This repository contains a sample application to show how TAP services can be connected. The following figure shows the flow for a data ingestion example using Apache Kafka.
- An external device/system pushes data through a WebSockets (WS) application hosted in TAP. Let's call this application ws2kafka.
- ws2kafka pushes recieved data into Kafka. The Kafka topic is chosen based on the WS URL to which the connection is made, so calls look like:
wss://ws2kafka.some_domain.com/topic1
. For this to work, Kafka must be configured to automatically create topics. ws2kafka is horizontally scalable, so you can have multiple instances. - kafka2hdfs is an application that is started with a predefined list of Kafka topics that it should track. For each topic, it ensures that a corresponding file exists and appends newly added data to it. (Since it is not safe to do multiple concurrent appends to a single HDFS file, you should avoid having multiple instances listening on the same topic.)

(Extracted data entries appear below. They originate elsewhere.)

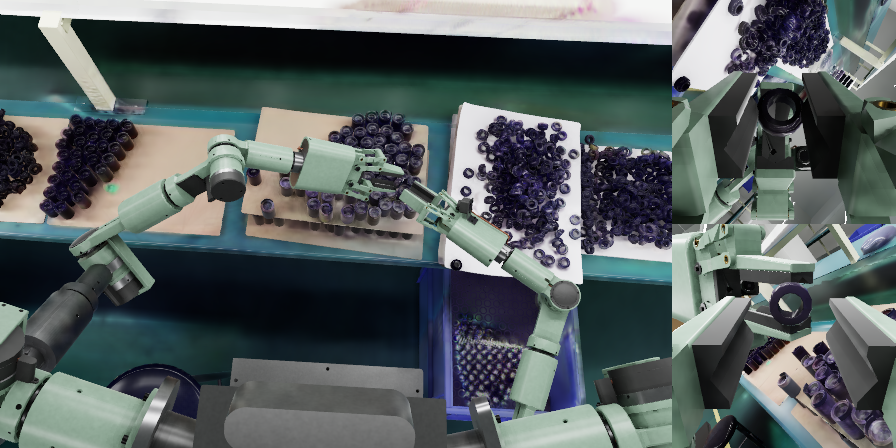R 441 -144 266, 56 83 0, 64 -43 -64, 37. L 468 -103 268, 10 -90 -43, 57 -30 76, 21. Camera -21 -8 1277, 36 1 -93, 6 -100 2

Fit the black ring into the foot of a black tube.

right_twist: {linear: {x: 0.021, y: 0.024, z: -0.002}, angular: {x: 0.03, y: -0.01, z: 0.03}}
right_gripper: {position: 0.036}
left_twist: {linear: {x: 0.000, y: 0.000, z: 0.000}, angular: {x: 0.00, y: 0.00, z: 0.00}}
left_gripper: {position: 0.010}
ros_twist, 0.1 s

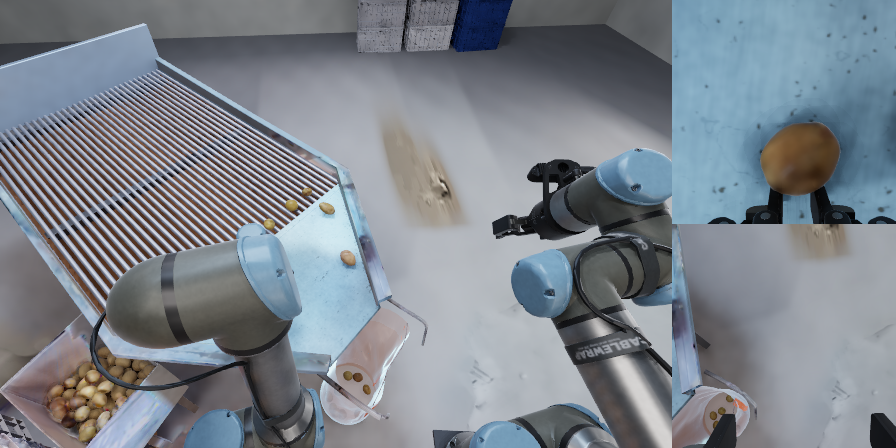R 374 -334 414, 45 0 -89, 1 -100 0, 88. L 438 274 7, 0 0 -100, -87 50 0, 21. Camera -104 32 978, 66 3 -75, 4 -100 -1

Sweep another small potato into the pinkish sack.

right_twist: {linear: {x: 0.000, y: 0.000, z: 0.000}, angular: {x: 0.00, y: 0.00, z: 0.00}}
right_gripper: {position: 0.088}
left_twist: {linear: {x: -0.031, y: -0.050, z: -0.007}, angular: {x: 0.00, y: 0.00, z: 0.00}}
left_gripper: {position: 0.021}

Instructions on how to deploy each application are included in that app's folder, with additional details. There is a small utility script create_service_instances.sh
that creates service instances. For instructions on creating instances using the TAP console, go here
The provided ws2kafka application is very simple and does not provide authorization. If you need something more advanced, or you just feel adventurous, you may consider using Gateway, but note that it enforces some Kafka messages format.
A handy feature of this pipeline is that you can replace one part of it with your own. The common part is Kafka and its topics.